Un parc pas comme les autres!

Zombillénium est, à première vue, un parc d’attractions comme les autres. Il est rempli de manèges et de kiosques dont le but est de divertir et, surtout, de faire peur aux visiteurs. Mais contrairement à tous les autres parcs d’attractions au monde, celui-là embauche de vrais monstres comme des zombies, des loups-garous ou encore des vampires. Aussi, immortalité oblige, les employés signent des contrats jusqu’à la fin des temps. Ils ne peuvent pas démissionner et encore moins quitter le parc de leur plein gré. 

Évidemment, les visiteurs n’ont aucune idée de ce qui s’y passe vraiment. Tous ont la certitude que les monstres sont en fait des acteurs déguisés. Ce qu'on ne sait pas ne fait pas mal, après tout...

Un nouveau venu

Les trois premiers tomes nous permettent de suivre les aventures d'Aurélien Zahner. L’homme, déprimé, a été accidentellement frappé par un véhicule conduit par Francis Von Bloodt, directeur d'exploitation du parc et vampire, et Sirius Jefferson, un squelette. Mordu, Aurélien se transforme en démon. 

Si l’intrigue tourne surtout autour de cet homme, plusieurs planches se consacrent également sur le cas de Gretchen Webb, une sorcière anglaise qui travaille également pour Zombillénium. Plus le lecteur progressera dans sa lecture et plus il découvrira que cette jeune femme cache quelque chose. 

Dans le dernier tome paru en librairie, Control Freaks, les employés du parc sont confrontés à un changement de direction.
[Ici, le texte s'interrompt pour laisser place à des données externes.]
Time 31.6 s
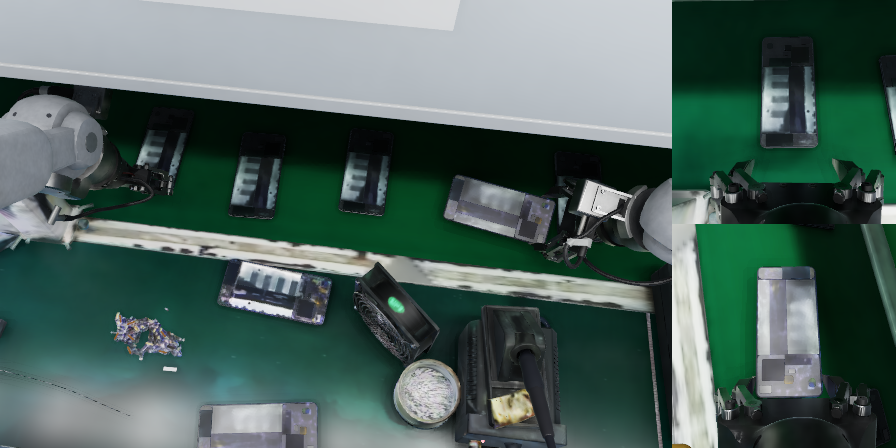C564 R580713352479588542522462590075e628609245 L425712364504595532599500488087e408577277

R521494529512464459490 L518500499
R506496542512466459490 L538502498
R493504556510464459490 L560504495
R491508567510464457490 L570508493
Francis est, en effet, forcé de laisser sa chaise de directeur à Jaggar, un vampire qui ne fait pas dans la dentelle. Sous prétexte d’améliorer la rentabilité du parc, il souhaite supprimer la règle la plus importante de Zombillénium, celle interdisant les employés de tuer des visiteurs. Bien sûr, ce changement de cap ne fera pas plaisir à tout le monde.
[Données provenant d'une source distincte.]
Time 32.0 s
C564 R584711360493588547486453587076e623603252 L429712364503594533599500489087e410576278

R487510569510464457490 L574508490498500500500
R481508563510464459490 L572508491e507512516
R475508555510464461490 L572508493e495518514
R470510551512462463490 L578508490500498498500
Le dessin au service de l'histoire

Avec des dessins réalisés exclusivement par ordinateur, les albums d’Arthur de Pins se démarquent de ce qui se fait ailleurs. À la frontière de la caricature, les personnages sont reconnaissables par leurs traits disproportionnés (les yeux et le nez surtout) qui rappellent souvent South Park. De leur côté, les environnements, par leurs nombreux détails qui leur donnent une allure très réaliste, ne sont pas en reste. 

Il serait même judicieux de dire que les dessins jouent un rôle de premier plan, notamment pour faire progresser l’intrigue. Étant donné qu'il y a peu de texte, le lecteur doit souvent se rabattre sur l’image pour comprendre l’action. Remarquez ce que n’est pas désagréable. Les dessins sont magnifiques. 

Même si la prémisse de Zombillénium est assez glauque, la série est tout le contraire d’un roman d’épouvante. Elle est remplie d’humour. Elle tourne même en dérision pas mal de séries télé et films à la mode mettant en vedette des créatures maléfiques. 

Sans dire qu’il s’agit d’une série ultra-sanglante, certaines cases tombent dans l’humour noir. On assiste ainsi à des meurtres ou encore à différents sévices comme une décapitation. Ces situations ne choquent pas outre mesure étant donné que le dessin demeure assez caricatural. 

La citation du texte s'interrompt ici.